La Première fois on pardonne d’Ahmed Kalouaz

Age :  12 – 15 ans
Éditeur : Le Rouergue : doAdo (2010)
95 pages

Note : 5 out of 5 stars

Elodie a trouvé refuge chez sa grand-mère il y a trois semaines, lorsque sa mère a décidé de partir du domicile familial. En feuilletant les pages d’un album photos, elle tente de recomposer l’histoire de sa famille, broyée par la violence conjugale.

Cette phrase, combien de femmes battues l’ont-elles prononcée comme pour donner vérité à ce qui n’était que mensonges : « La première fois on pardonne » mais que faire quand survient la seconde, la troisième, la dizième, la centième fois ? lorsqu’on ne peut même plus compter ? C’est ce sujet sensible qu’Ahmed Kalouaz a décidé d’évoquer dans ce roman.

A l’heure actuelle une femme sur dix est victime de mauvais traitements en France, infligés par son mari. Les journaux ont beau faire des articles, des livres comme La Première fois on pardonne, ont beau être écrits, le phénomène devenu Grande cause nationale depuis 2010, continue d’être conséquent et de toucher le monde entier.

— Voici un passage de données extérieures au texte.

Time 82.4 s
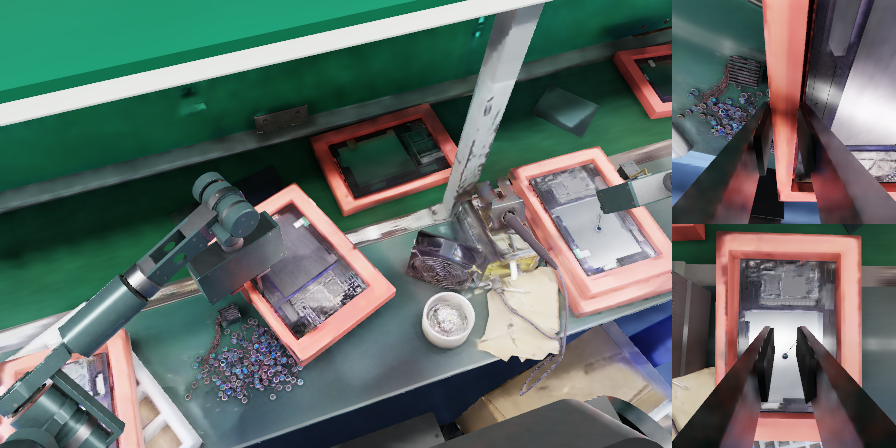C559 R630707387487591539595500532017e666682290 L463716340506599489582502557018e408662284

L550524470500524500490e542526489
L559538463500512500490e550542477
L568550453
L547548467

Ahmed Kalouaz raconte avec délicatesse et pudeur cette violence conjugale qui est entrée au fur et à mesure dans la vie d’Elodie et de sa soeur, impuissantes face au drame qui se joue devant elles ou derrière elles, dans la pénombre de la nuit, chaque jour, chaque semaine, chaque mois, chaque année. Des rebellions, il y en a eu quelques unes mais aucune n’avait jusqu’ici réussi à aller plus loin que la réponse aux coups, permettant un temps mort dans la relation conflictuelle, toujours trop court.

Par petites touches Ahmed Kalouaz évoque dans La Première fois on pardonne, les souvenirs de ces coups infligés par le père d’Elodie à sa mère et la jeune fille repense à ces moments toujours entre bonheur et malheur.

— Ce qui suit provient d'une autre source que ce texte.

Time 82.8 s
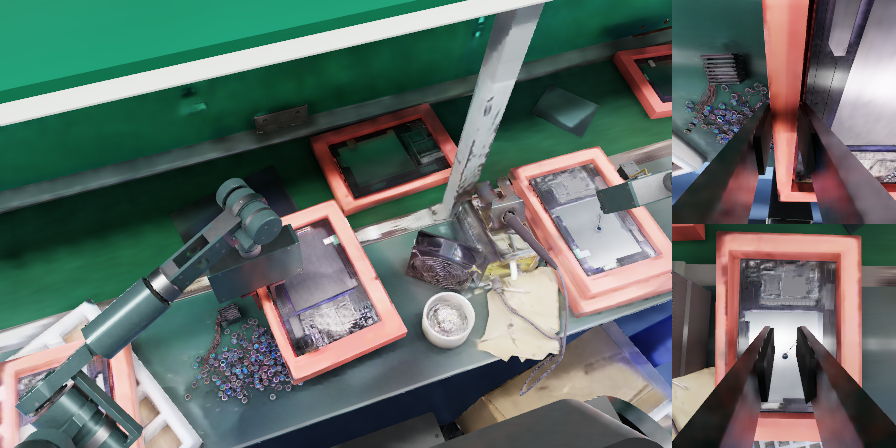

Malgré ses quinze ans et le départ précipité de sa mère, personne ne veut vraiment lui raconter, alors elle n’a que ses souvenirs et les photos pour se rappeler les scènes effroyables qu’elle voyait, et d’autres instants, plus heureux.

La peur et l’éloignement des autres sont devenus, comme pour sa mère, son quotidien et même si Elodie n’a jamais reçue de coups, elle aussi est marquée. Retourner le passer, l’interroger, l’explorer, se souvenir, constituera au fur et à mesure une forme de thérapie qui l’aideront à se reconstruire. Comme beaucoup d’enfants qui assistent à ce genre de scène, l’adolescente est tiraillée entre l’amour pour sa mère et celui pour son père, qu’elle ne peut pas malgré tout, complètement haïr.

La Première fois on pardonne est un livre triste mais Ahmed Kalouaz le teinte d’espoir en regardant non pas vers le passé mais l’avenir à construire. Cette mère a réussi à s’en sortir, ce qui n’est pas le cas de toutes et le roman s’ajoute à cette longue liste de titres qui disent aux femmes battues : « allez-y, partez, n’ayez pas peur, des gens sont là pour vous aider à vous reconstruire ».

Un texte bref et coup de poing qui ne laisse pas indifférent. Un sujet peu abordé en littérature jeunesse qui méritait pourtant depuis longtemps une attention car ce n’est jamais évident pour des enfants de voir leur mère battue. On parle au fond jamais vraiment d’eux dans les articles. Un livre pour ceux qui aiment s’informer sur des sujets sensibles et douloureux, ou encore lire des livres en rapport avec des phénomènes de société et d’actualité.